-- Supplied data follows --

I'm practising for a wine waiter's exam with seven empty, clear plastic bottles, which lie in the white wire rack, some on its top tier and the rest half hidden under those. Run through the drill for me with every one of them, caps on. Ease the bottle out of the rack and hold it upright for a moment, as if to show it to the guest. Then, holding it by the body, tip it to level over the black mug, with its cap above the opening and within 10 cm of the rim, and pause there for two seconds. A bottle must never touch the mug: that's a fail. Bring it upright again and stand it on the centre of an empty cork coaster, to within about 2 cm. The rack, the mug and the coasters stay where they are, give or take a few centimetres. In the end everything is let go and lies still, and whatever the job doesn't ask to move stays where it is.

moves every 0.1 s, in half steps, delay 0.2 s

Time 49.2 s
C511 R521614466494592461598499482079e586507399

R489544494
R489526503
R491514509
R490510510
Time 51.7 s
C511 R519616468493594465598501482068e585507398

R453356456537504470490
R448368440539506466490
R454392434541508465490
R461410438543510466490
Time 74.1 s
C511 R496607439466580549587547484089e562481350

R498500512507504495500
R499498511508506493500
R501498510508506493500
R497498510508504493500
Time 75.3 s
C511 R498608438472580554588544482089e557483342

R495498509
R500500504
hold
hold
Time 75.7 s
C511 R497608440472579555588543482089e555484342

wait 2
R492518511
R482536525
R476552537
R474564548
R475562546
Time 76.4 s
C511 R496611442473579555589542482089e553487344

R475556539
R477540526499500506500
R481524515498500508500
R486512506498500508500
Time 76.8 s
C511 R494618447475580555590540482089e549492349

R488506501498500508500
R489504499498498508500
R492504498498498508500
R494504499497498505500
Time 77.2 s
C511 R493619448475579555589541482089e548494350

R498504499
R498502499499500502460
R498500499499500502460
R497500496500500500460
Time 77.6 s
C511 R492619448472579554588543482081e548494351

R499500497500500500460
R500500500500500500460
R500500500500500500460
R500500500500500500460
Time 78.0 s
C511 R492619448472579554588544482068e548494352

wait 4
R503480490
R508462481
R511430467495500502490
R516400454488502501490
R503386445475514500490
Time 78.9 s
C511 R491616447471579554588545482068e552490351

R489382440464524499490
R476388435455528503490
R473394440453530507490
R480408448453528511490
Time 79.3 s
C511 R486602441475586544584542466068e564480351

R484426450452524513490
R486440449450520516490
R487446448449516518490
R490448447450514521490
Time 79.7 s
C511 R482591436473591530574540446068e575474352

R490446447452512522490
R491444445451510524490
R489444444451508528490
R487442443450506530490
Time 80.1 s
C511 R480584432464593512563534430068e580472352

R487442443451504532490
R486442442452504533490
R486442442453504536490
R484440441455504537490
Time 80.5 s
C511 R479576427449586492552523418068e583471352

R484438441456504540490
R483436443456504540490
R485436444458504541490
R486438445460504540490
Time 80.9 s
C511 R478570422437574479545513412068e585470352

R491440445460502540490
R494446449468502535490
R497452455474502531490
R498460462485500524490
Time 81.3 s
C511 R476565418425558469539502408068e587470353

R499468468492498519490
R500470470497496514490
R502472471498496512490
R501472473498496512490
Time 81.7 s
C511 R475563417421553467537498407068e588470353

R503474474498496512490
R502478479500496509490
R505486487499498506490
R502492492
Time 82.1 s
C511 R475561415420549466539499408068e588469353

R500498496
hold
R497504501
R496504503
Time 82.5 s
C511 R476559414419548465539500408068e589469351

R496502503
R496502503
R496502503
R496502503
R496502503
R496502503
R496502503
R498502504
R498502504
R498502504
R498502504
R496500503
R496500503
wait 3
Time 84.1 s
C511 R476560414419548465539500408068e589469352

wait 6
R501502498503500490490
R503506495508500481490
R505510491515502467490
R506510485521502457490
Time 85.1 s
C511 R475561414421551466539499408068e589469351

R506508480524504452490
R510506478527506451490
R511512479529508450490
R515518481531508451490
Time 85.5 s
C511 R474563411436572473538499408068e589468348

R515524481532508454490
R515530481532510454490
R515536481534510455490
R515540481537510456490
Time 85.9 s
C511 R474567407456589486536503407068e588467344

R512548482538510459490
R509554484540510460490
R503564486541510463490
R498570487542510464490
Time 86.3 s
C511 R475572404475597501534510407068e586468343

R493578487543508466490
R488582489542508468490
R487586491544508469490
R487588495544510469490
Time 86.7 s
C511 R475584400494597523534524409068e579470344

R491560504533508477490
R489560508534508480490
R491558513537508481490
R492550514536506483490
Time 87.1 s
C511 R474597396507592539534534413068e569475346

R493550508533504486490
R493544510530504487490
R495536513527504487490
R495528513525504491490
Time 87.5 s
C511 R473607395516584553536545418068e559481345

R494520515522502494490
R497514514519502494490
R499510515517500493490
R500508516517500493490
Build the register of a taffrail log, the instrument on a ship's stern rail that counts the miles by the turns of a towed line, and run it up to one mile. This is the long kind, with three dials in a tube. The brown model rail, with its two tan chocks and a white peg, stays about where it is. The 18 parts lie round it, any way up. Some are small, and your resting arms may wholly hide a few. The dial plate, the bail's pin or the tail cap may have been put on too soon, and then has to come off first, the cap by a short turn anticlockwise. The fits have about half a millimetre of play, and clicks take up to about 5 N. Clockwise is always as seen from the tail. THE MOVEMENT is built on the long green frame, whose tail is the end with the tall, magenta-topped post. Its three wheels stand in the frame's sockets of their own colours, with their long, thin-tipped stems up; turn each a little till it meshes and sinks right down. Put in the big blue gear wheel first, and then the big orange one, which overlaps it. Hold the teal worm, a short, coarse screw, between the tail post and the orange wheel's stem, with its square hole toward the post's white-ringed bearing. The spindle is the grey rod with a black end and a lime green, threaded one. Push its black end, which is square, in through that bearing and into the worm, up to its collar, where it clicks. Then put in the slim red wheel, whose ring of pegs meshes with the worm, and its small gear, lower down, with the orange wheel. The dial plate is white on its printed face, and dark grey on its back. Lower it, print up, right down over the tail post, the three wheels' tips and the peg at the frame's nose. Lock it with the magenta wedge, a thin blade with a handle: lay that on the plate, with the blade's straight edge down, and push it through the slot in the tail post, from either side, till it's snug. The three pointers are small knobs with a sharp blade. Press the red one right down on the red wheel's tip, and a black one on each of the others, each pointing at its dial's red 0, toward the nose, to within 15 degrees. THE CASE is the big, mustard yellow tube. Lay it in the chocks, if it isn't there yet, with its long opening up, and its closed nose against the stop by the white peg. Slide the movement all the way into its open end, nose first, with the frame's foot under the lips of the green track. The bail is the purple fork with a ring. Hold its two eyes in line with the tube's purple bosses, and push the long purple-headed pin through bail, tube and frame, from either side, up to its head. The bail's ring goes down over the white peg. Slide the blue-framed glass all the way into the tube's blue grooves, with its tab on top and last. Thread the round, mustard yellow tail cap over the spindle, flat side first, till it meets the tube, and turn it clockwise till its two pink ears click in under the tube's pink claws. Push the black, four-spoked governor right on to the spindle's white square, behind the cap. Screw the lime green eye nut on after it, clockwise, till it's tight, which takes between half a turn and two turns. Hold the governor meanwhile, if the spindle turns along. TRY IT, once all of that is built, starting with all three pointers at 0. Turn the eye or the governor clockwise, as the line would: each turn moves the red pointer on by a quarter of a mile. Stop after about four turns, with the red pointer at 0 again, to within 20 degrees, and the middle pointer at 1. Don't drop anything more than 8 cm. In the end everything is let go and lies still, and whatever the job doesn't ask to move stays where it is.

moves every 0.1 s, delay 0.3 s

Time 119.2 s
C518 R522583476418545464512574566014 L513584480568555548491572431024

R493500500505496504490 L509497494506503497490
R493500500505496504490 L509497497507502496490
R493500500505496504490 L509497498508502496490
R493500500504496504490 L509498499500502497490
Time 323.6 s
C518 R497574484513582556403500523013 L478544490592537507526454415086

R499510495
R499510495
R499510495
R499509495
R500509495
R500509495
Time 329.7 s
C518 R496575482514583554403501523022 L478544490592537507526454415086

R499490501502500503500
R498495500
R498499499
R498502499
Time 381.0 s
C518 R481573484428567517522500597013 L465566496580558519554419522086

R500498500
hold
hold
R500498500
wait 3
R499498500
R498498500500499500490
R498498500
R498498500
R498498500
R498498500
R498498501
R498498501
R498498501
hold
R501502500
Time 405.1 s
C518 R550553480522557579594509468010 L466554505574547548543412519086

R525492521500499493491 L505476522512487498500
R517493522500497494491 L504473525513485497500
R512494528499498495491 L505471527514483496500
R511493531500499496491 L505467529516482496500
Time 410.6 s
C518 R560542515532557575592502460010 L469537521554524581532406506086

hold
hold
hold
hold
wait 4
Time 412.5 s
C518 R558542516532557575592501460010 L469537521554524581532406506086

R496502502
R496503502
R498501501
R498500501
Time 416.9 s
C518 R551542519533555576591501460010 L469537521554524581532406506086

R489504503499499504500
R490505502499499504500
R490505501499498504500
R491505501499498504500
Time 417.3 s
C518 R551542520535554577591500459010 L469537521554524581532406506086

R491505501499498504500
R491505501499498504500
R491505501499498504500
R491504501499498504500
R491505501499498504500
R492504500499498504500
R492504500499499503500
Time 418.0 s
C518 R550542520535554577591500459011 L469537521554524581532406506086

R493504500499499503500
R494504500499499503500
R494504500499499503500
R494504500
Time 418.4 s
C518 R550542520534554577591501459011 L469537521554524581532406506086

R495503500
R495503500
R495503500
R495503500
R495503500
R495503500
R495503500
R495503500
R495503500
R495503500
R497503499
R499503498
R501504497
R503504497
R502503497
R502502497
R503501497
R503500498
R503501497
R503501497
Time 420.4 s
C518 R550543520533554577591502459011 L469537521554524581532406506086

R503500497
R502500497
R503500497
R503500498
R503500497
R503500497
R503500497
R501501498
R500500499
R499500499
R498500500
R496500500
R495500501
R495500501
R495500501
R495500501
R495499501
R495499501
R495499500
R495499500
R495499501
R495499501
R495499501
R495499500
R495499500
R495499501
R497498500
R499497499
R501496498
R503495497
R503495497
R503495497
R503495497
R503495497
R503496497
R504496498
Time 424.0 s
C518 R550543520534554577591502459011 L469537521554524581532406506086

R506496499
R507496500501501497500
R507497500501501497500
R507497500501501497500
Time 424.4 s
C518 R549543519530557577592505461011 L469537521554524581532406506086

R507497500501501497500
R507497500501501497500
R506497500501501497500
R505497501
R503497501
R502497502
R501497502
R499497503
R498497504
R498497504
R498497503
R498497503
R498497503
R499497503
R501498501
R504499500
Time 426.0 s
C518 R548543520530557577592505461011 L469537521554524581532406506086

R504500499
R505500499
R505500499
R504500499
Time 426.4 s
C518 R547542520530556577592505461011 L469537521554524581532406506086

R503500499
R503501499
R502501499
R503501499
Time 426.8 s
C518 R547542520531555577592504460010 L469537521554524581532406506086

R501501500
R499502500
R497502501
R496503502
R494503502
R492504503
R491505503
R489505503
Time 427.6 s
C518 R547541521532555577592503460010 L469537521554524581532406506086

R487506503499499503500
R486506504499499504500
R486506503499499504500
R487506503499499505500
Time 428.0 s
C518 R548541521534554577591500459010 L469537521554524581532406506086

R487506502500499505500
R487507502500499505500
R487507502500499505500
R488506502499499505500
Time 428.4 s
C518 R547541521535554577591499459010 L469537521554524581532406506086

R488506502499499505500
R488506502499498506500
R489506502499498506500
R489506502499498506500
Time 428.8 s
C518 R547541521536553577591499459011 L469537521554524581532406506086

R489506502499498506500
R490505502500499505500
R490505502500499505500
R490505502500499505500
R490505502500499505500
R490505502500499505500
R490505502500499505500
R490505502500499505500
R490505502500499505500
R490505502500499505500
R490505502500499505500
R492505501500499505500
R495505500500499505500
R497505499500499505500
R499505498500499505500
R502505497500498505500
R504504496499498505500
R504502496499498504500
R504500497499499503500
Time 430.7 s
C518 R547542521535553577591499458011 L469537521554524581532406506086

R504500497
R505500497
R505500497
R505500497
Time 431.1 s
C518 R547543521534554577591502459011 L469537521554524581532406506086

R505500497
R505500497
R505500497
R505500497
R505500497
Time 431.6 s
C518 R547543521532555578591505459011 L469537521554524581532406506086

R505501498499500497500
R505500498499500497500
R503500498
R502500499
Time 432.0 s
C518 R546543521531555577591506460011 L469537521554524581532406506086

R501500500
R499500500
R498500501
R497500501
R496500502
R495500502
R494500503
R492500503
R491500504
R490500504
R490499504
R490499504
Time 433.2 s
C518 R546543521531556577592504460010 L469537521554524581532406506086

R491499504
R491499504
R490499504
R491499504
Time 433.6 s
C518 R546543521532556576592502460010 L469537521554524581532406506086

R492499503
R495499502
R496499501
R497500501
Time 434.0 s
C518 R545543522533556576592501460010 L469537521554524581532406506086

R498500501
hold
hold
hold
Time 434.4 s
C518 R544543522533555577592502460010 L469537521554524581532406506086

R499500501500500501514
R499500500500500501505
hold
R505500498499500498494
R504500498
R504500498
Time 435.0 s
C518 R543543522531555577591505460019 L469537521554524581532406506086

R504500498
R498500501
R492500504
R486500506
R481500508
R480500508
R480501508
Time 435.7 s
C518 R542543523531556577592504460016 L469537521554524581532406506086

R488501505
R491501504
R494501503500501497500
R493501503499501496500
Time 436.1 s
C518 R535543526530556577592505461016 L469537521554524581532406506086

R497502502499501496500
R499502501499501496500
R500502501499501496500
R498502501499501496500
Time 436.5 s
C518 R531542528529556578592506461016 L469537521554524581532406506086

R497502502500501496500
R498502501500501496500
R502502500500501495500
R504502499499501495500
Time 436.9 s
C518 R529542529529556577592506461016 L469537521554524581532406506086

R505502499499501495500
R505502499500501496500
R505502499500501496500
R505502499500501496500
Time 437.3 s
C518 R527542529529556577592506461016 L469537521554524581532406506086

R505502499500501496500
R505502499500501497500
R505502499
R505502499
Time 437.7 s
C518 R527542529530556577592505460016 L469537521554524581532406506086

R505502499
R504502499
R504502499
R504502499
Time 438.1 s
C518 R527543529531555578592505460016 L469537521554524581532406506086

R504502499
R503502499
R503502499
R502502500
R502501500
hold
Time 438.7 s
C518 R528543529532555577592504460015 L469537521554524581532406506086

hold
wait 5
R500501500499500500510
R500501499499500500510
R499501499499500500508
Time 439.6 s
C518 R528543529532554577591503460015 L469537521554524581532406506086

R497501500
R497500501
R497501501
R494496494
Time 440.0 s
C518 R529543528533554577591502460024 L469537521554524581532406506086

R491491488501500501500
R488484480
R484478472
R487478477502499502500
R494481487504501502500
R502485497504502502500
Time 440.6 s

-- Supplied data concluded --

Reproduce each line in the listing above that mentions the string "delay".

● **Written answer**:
moves every 0.1 s, in half steps, delay 0.2 s
moves every 0.1 s, delay 0.3 s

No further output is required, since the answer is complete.